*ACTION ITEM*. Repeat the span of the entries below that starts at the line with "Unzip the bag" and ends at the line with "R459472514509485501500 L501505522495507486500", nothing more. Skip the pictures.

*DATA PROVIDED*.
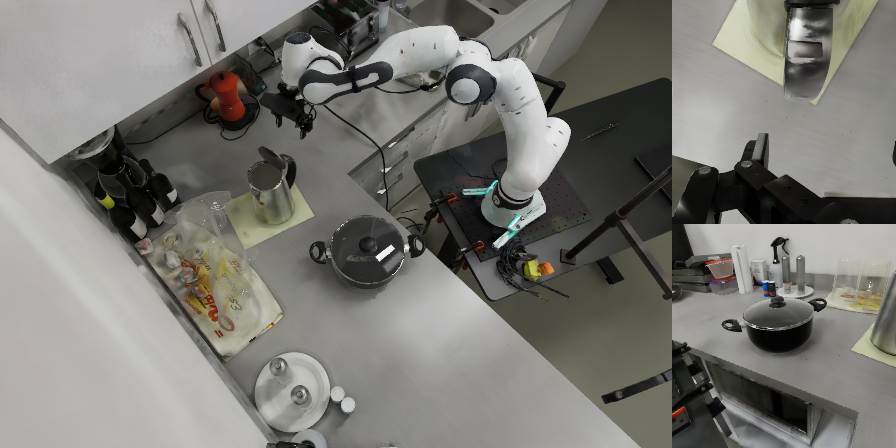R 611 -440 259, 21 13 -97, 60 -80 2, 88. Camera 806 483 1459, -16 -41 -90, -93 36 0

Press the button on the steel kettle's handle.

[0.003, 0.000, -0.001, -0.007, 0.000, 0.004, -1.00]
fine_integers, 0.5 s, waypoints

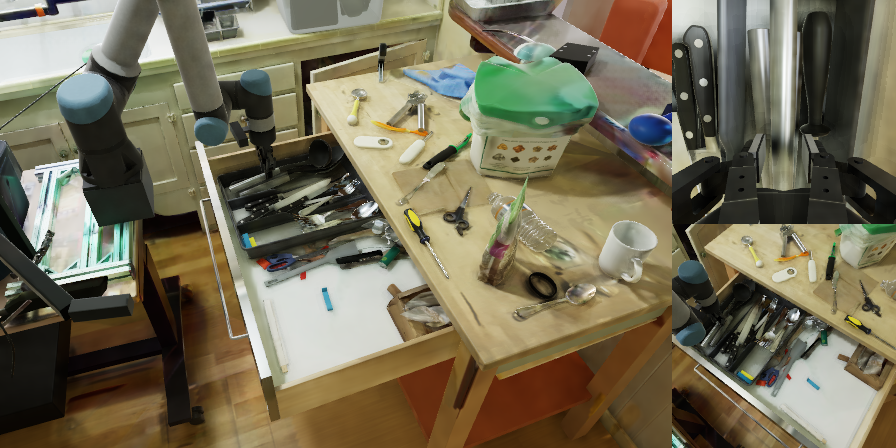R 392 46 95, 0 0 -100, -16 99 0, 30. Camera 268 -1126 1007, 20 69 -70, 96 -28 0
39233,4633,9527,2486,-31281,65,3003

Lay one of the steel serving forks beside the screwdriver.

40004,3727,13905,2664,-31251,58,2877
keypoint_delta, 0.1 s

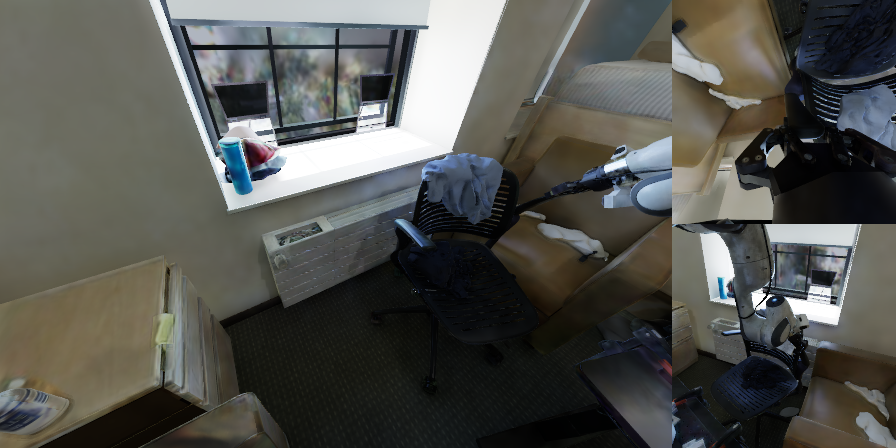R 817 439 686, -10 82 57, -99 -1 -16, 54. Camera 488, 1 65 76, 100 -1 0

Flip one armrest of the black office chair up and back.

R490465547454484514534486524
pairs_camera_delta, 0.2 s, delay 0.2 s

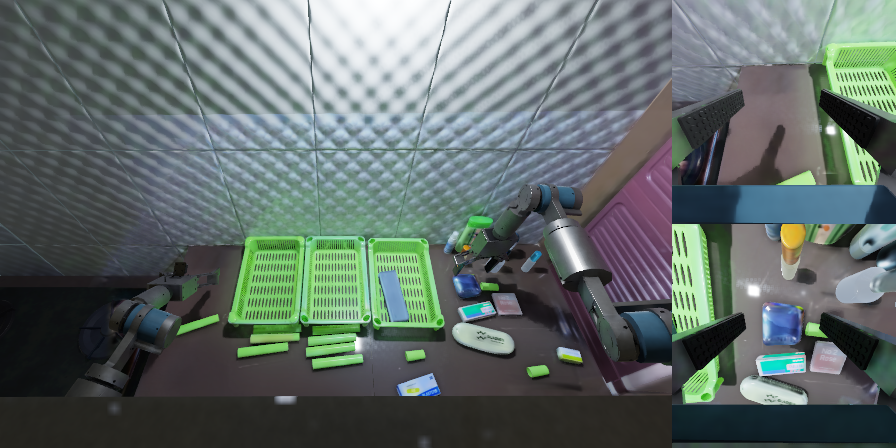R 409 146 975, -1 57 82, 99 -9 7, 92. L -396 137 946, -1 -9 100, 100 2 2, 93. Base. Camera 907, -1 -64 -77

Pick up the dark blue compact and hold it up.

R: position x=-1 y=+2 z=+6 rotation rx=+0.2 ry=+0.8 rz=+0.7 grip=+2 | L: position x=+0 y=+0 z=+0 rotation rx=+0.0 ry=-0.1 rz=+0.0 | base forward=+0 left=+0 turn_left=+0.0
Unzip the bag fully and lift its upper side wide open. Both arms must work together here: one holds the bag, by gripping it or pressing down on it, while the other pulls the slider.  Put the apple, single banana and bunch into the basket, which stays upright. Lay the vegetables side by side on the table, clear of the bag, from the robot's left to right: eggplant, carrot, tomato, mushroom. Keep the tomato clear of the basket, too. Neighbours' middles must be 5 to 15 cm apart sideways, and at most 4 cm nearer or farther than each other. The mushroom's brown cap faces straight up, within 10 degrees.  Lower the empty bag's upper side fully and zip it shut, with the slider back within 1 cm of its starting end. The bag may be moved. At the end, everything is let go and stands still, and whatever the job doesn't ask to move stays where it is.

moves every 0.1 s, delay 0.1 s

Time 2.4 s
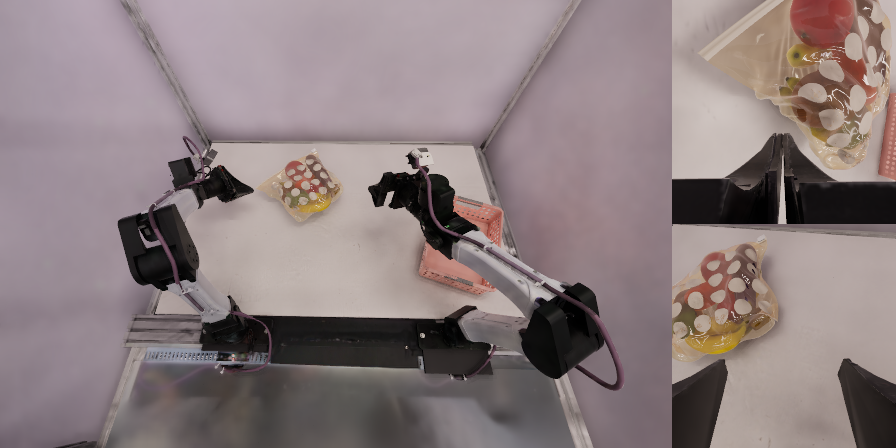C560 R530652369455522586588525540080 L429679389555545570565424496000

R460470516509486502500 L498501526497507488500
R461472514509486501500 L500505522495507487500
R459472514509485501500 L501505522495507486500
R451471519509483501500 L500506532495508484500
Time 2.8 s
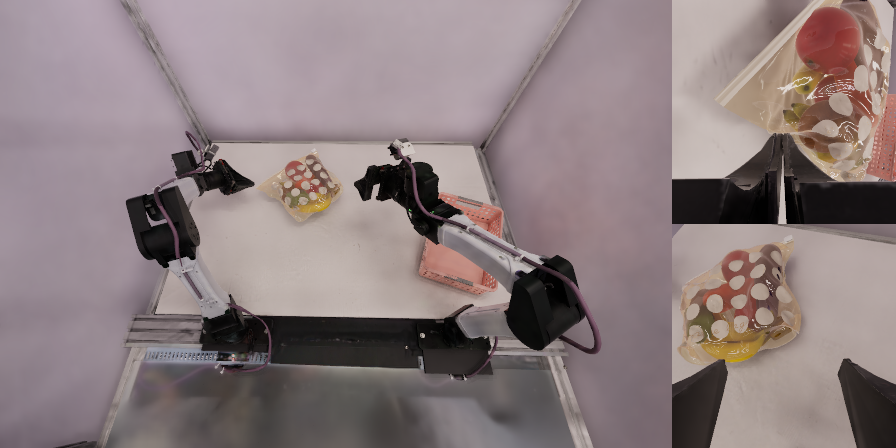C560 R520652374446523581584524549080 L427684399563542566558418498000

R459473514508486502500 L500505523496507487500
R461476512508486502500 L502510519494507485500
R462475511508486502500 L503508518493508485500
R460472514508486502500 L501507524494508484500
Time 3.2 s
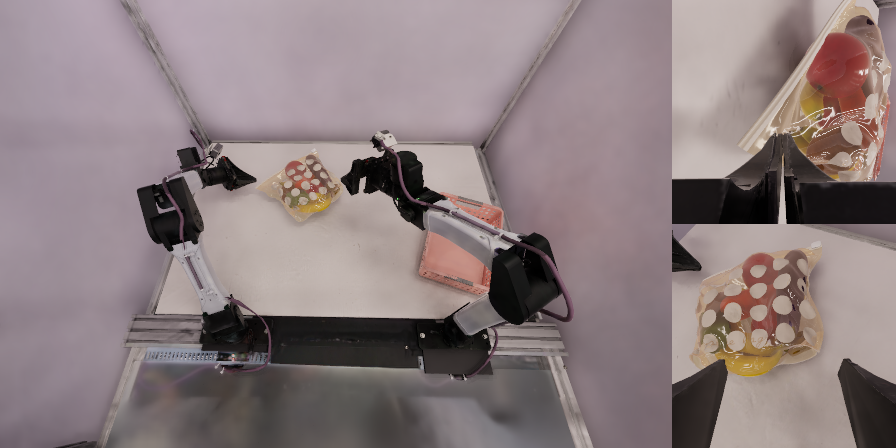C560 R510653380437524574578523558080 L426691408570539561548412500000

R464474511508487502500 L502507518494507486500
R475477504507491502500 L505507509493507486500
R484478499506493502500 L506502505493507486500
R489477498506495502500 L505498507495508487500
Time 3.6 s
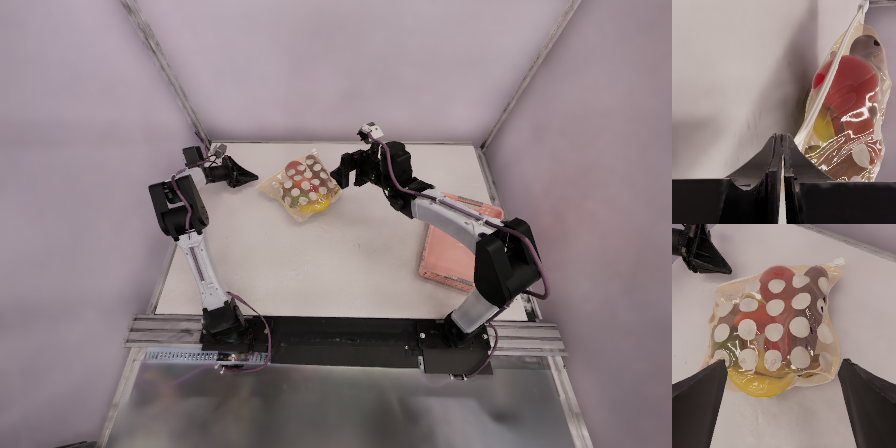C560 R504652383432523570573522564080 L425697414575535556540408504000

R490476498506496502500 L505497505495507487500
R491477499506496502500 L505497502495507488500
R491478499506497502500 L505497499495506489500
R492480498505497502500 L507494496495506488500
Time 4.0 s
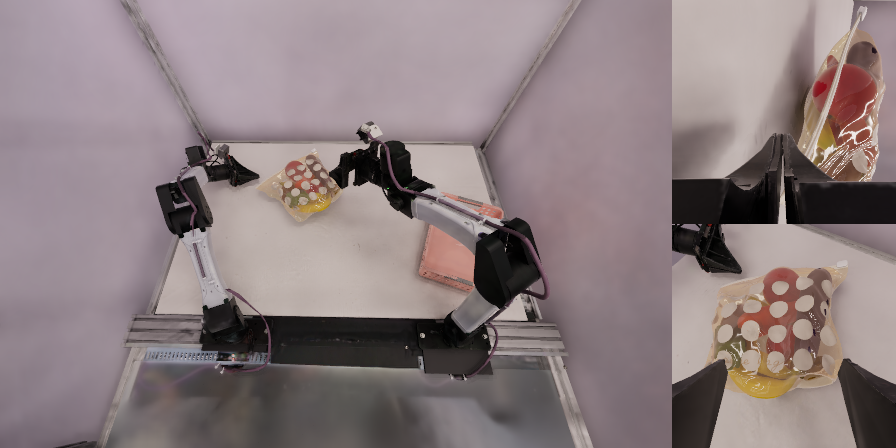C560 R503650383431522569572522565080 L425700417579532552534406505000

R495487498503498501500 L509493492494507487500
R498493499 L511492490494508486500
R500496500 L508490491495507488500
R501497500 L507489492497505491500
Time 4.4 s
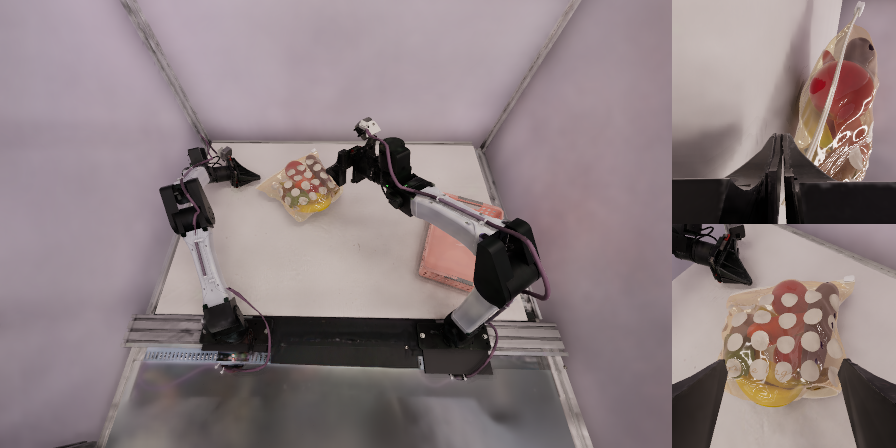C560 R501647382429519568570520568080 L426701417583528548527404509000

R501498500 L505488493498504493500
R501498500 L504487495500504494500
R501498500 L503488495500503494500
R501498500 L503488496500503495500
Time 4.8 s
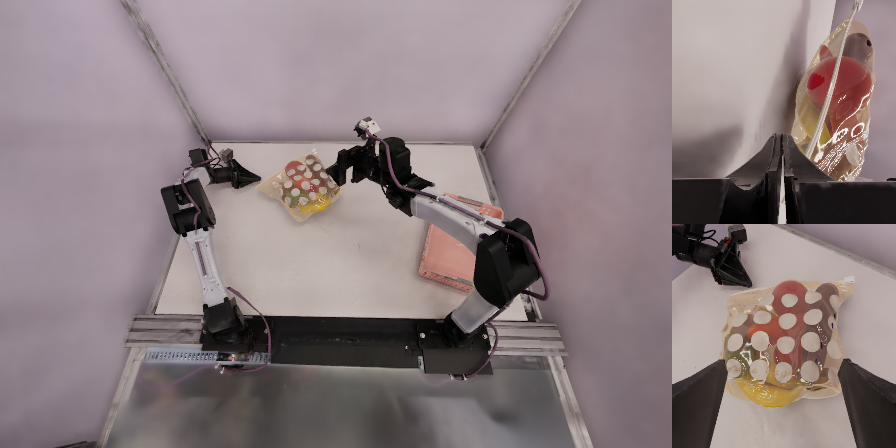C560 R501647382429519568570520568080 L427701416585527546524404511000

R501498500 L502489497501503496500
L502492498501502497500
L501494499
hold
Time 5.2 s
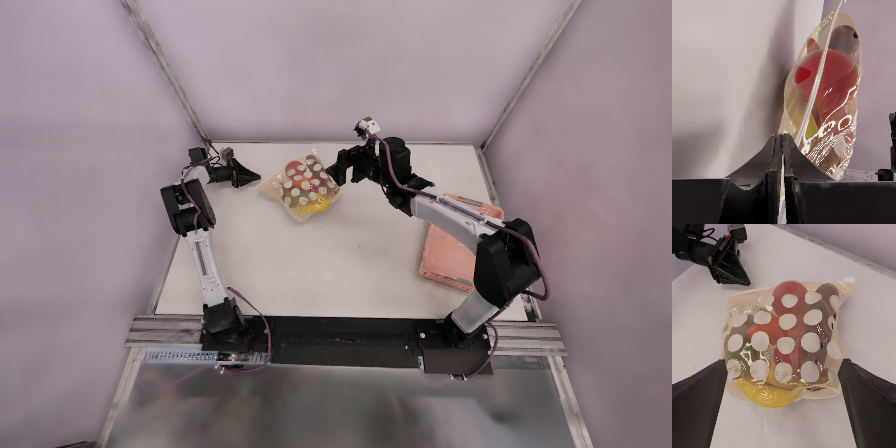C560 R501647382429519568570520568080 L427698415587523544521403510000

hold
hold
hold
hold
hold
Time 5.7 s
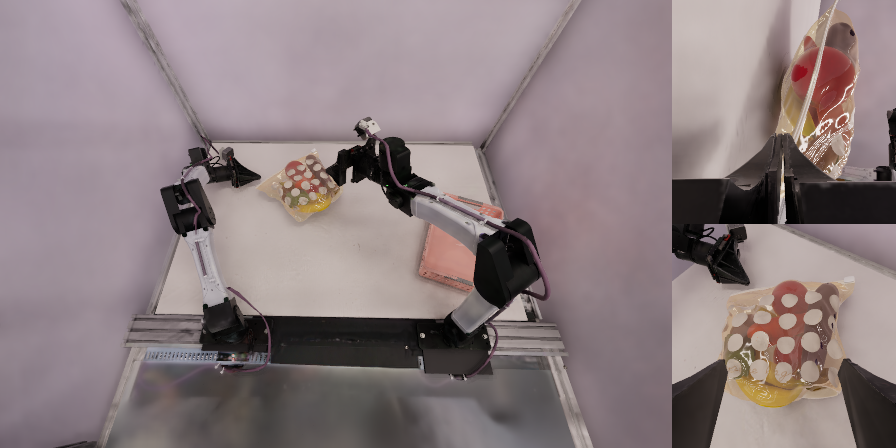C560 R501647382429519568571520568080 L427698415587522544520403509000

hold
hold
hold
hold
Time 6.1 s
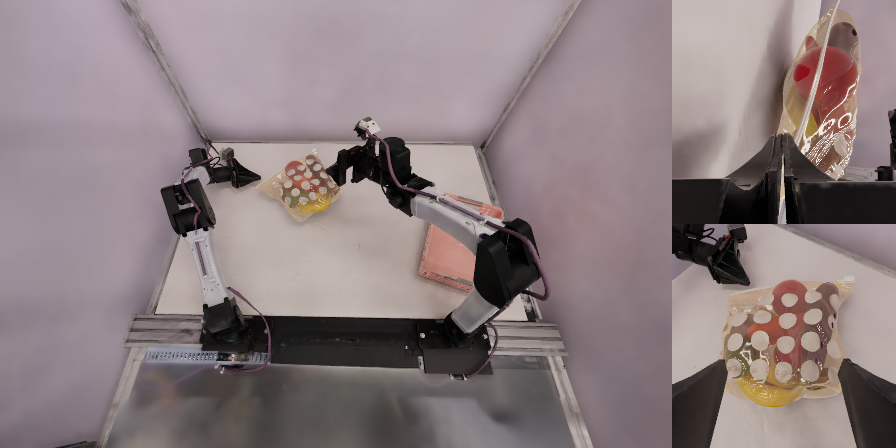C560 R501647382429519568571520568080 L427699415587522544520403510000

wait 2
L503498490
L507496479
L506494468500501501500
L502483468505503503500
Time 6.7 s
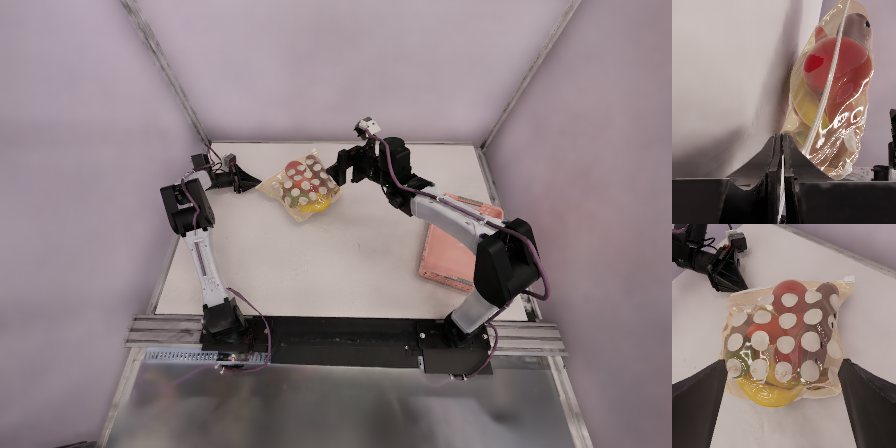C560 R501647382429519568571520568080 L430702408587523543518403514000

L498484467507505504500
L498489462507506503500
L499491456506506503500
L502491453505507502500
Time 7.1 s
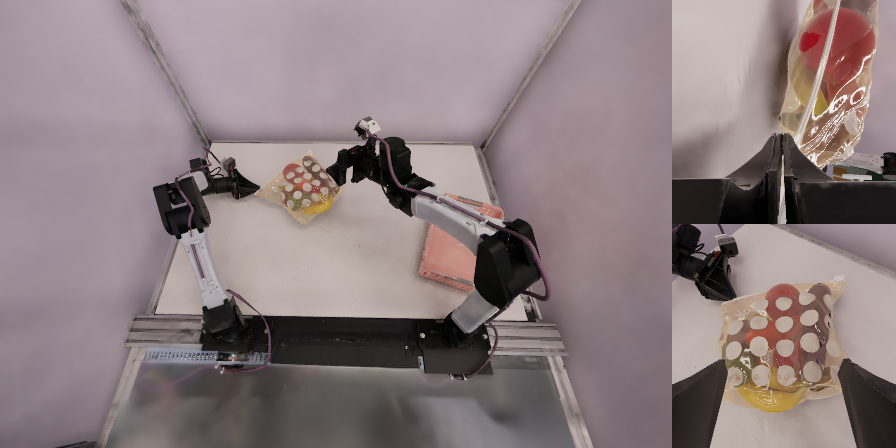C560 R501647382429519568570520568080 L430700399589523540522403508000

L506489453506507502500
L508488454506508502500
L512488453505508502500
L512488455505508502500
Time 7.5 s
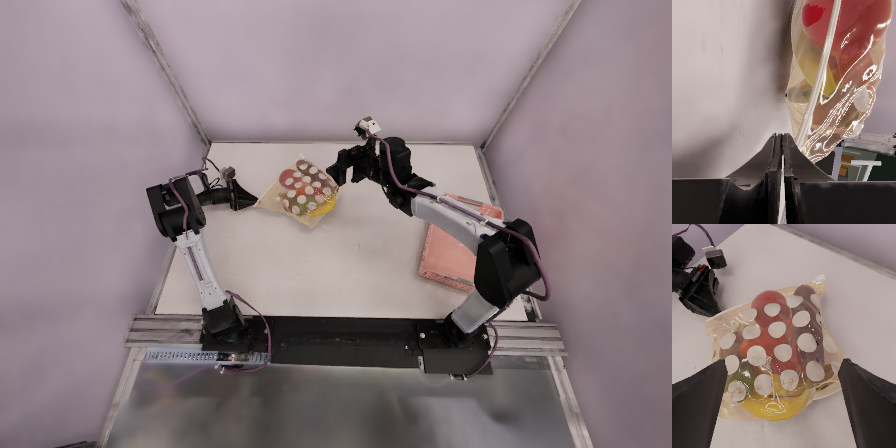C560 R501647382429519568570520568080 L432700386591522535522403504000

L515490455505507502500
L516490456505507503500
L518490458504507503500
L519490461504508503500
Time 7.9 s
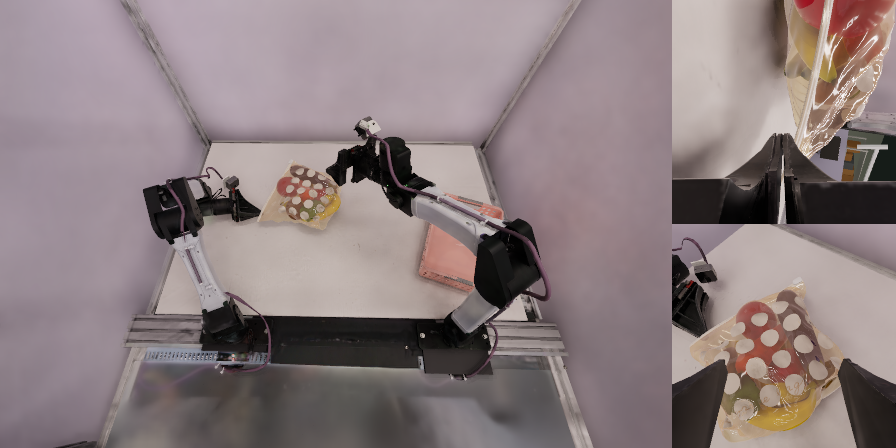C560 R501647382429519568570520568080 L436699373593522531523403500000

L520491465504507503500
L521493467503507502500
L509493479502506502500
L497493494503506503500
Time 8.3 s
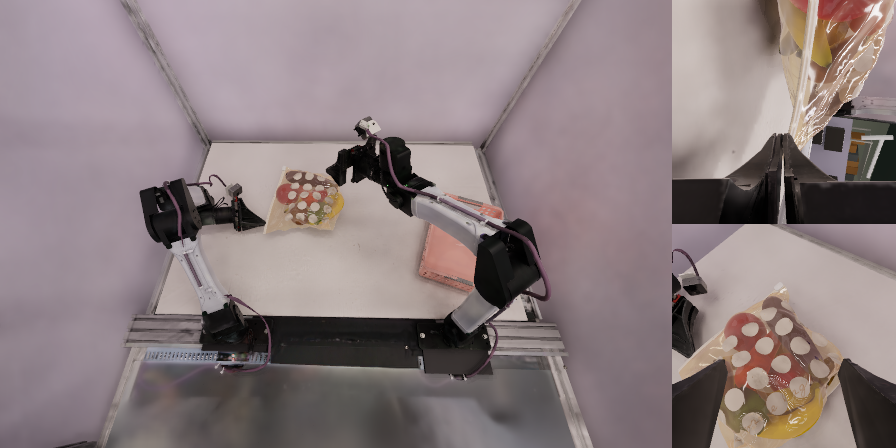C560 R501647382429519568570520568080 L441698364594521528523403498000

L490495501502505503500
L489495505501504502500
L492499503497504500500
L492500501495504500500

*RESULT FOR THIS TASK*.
Unzip the bag fully and lift its upper side wide open. Both arms must work together here: one holds the bag, by gripping it or pressing down on it, while the other pulls the slider.  Put the apple, single banana and bunch into the basket, which stays upright. Lay the vegetables side by side on the table, clear of the bag, from the robot's left to right: eggplant, carrot, tomato, mushroom. Keep the tomato clear of the basket, too. Neighbours' middles must be 5 to 15 cm apart sideways, and at most 4 cm nearer or farther than each other. The mushroom's brown cap faces straight up, within 10 degrees.  Lower the empty bag's upper side fully and zip it shut, with the slider back within 1 cm of its starting end. The bag may be moved. At the end, everything is let go and stands still, and whatever the job doesn't ask to move stays where it is.

moves every 0.1 s, delay 0.1 s

Time 2.4 s
C560 R530652369455522586588525540080 L429679389555545570565424496000

R460470516509486502500 L498501526497507488500
R461472514509486501500 L500505522495507487500
R459472514509485501500 L501505522495507486500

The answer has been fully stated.